Early-life environmental exposures and development of childhood asthma

In Canada, a striking 13% of children (~500,000) have asthma. It is the leading cause of absenteeism from school, and accounts for more than 30% of Canadian health care billings for children. Asthma is also the leading cause of hospital admissions in both children and the general Canadian population. Given that asthma typically begins in childhood and lasts throughout life, the high prevalence, combined with significant related morbidity, make asthma the most common and burdensome chronic non-communicable disease affecting young Canadians.

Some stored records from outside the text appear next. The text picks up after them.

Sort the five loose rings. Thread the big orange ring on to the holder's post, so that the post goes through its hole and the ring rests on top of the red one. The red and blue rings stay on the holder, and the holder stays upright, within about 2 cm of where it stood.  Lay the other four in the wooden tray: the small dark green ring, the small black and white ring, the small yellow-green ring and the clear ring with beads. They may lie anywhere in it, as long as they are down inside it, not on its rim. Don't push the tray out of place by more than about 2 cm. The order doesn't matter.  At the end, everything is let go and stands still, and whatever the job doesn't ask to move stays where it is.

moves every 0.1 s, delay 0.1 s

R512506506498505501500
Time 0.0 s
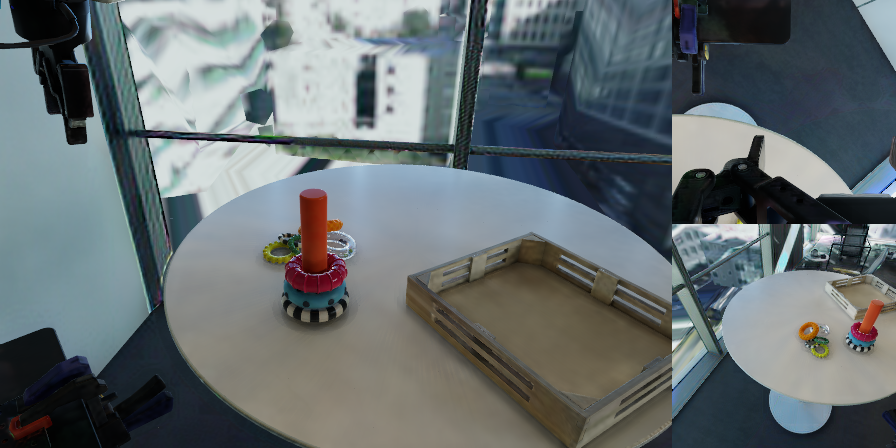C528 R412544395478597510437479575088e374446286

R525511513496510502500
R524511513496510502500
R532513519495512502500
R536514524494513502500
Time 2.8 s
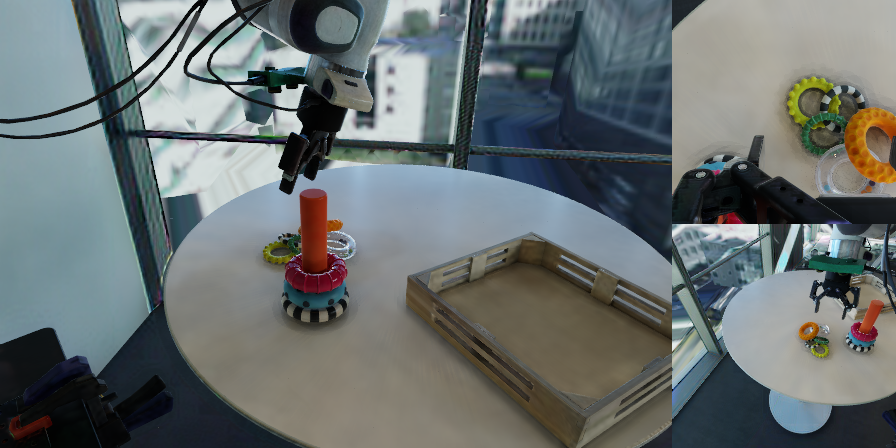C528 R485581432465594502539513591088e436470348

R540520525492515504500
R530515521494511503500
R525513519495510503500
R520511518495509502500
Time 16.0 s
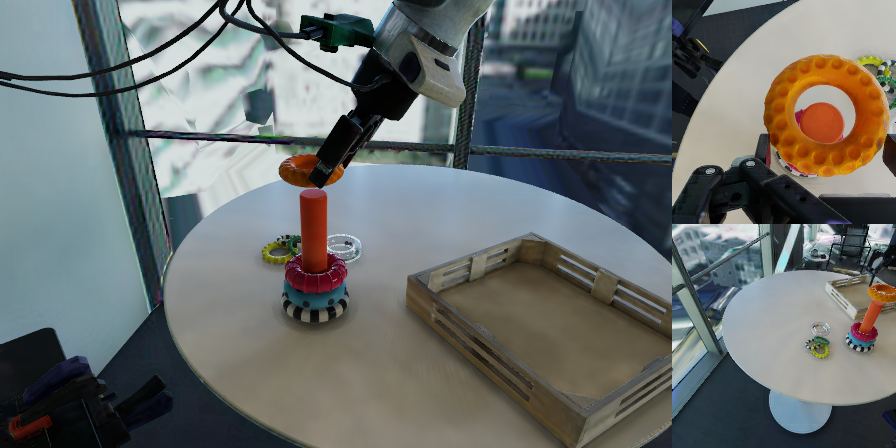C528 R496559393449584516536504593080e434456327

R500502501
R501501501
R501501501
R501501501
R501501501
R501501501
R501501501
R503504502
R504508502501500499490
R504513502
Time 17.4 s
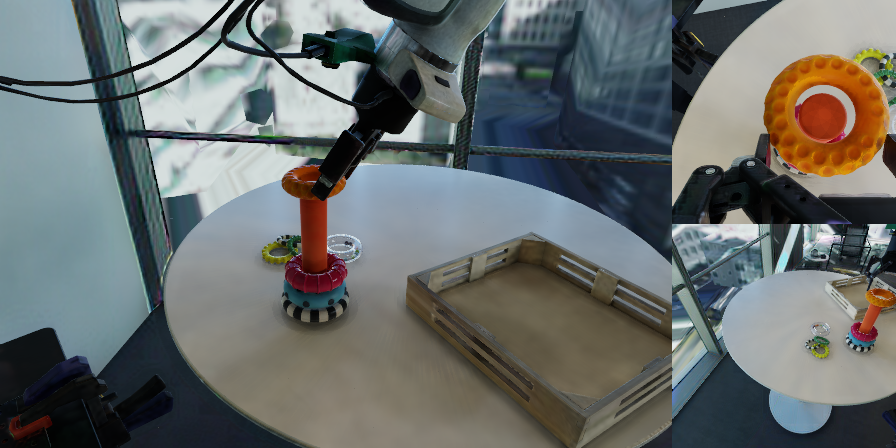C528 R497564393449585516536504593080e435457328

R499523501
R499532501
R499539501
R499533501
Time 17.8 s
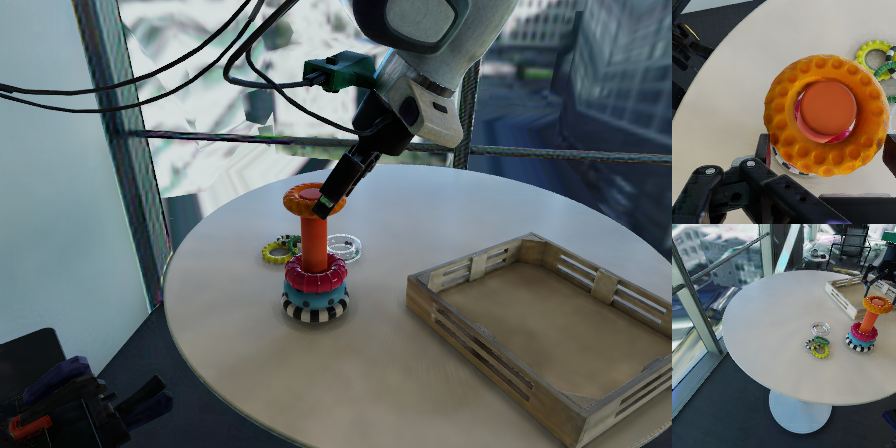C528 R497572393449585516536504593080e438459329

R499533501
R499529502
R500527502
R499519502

Asthma is a complex disease dependent on the interactions of genetic predisposition with environmental factors including physical, microbial, and social environments. The Canadian Healthy Longitudinal Development (CHlLD), a cohort study funded by CIHR, has recruited over 3,500 pregnant mothers to collect such environmental and biological data from pregnancy up to age five in four Canadian cities: Vancouver, Edmonton, Toronto and Winnipeg. The proposed project will use biological and environmental data from the CHILD cohort and will focus on traffic-related air pollution and natural spaces. These two modifiable environmental exposures have been shown to be associated with asthma exacerbation.

The novelty of this research lies in the study of joint exposures and their interactions over time; their impact likely depends not only on individual genetic profiles, but also on the critical timing of exposure. Early life period, including in utero, is a critical influence on health in later life. Likewise, changes in gene function in relation to environmental influences provide evidence to explain how and why asthma and allergies exist and progress.

Dr. Sbihi’s research will examine how these changes, called epigenetic modifications, are affected by the early-life environmental exposures, including the body’s microbial milieu. By examining how the environmental exposures (traffic air pollutants, natural spaces, gut microbes) impact DNA methylation and consequently how these epigenetics modifications lead to asthma, we will be able to better understand the mechanisms of asthma development and subsequently provide better targeted prevention measures.